Tell us what you are trying to do?
To create a site similar to hidden link.
The practitioner directory and how it works is pretty clear from the front end of the site.
However, there is another piece to this website: If you want to save a listing to "Inbox" as shown here:
hidden link
You must create a free account. Once a free account is created, the user can save listings and events and they show inside their user dashboard (I'm attaching a screenshot of dashboard for registered members)
The website I want to build will be a listing of practitioners and events plus the piece explained above.
So two components, two levels of access to the website: Practitioners for listing and editing their listings; registered users for saving practitioners and events.
Before I dive deep into Toolset, I wanted to confirm that this can be done.

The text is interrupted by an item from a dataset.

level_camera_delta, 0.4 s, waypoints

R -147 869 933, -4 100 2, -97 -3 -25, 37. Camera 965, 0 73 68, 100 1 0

Can you please let me know?
Thank you.
Hi, yes it's possible to set up multiple levels of access restriction based on User role (or lack of role for guests). There are different ways you can achieve this with Access. For example, you can allow or disallow use of specific Forms based on User role. This can help you differentiate between who gets to add/edit Practitioner posts. Or you can allow or disallow the ability to access posts on the front-end based on post group. Assign an arbitrary post group to each post, and set each User role's permissions per post group. More about Access here: https://toolset.com/documentation/user-guides/setting-access-control/
For saving practitioners and events, it's certainly possible in any case but you would need to determine exactly what this "saving" means, and how it's accomplished technically. I assume you'll create a post for each Practitioner. Then you want to associate a Practitioner with the current logged-in User. Relating Users and posts isn't exactly straightforward. Toolset Types post relationships are only between posts, so they don't apply. Your options are:
- Make the User the author of the post. This obviously only works when one User can be associated with each post. Ideal for relating a Practitioner User with their own personal Practitioner post, but not ideal for visitors "saving" Practitioners, where many Users may "save" each Practitioner as a favorite or whatever you want to call it.
- Use a proxy post type and post relationship, as explained here: https://toolset.com/documentation/post-relationships/how-to-create-custom-searches-and-relationships-for-users/ This approach is more complex to set up, but easier to manage in wp-admin because you can see post names instead of just IDs. It also means that each User has a corresponding post somewhere in the database.
- Use a repeating custom field on the User's profile to store "saved" Practitioner post IDs. This allows many Users to save the same Practitioner, but it's not straightforward to manage in wp-admin because only the Practitioner post ID is used, not the Practitioner name. See this ticket: https://toolset.com/forums/topic/method-for-user-to-choose-post-as-favorite/
- Use a repeating custom field on the Practitioner post to store "favorited" User IDs. Similar to the above, difficult to manage in wp-admin because IDs are used, not names. See this ticket: https://toolset.com/forums/topic/favorite-posts-by-logged-in-user-add-to-remove-not-working-properly/
My issue is resolved now. Thank you!
also wanted to thank you for the very detailed response. I will really appreciate that.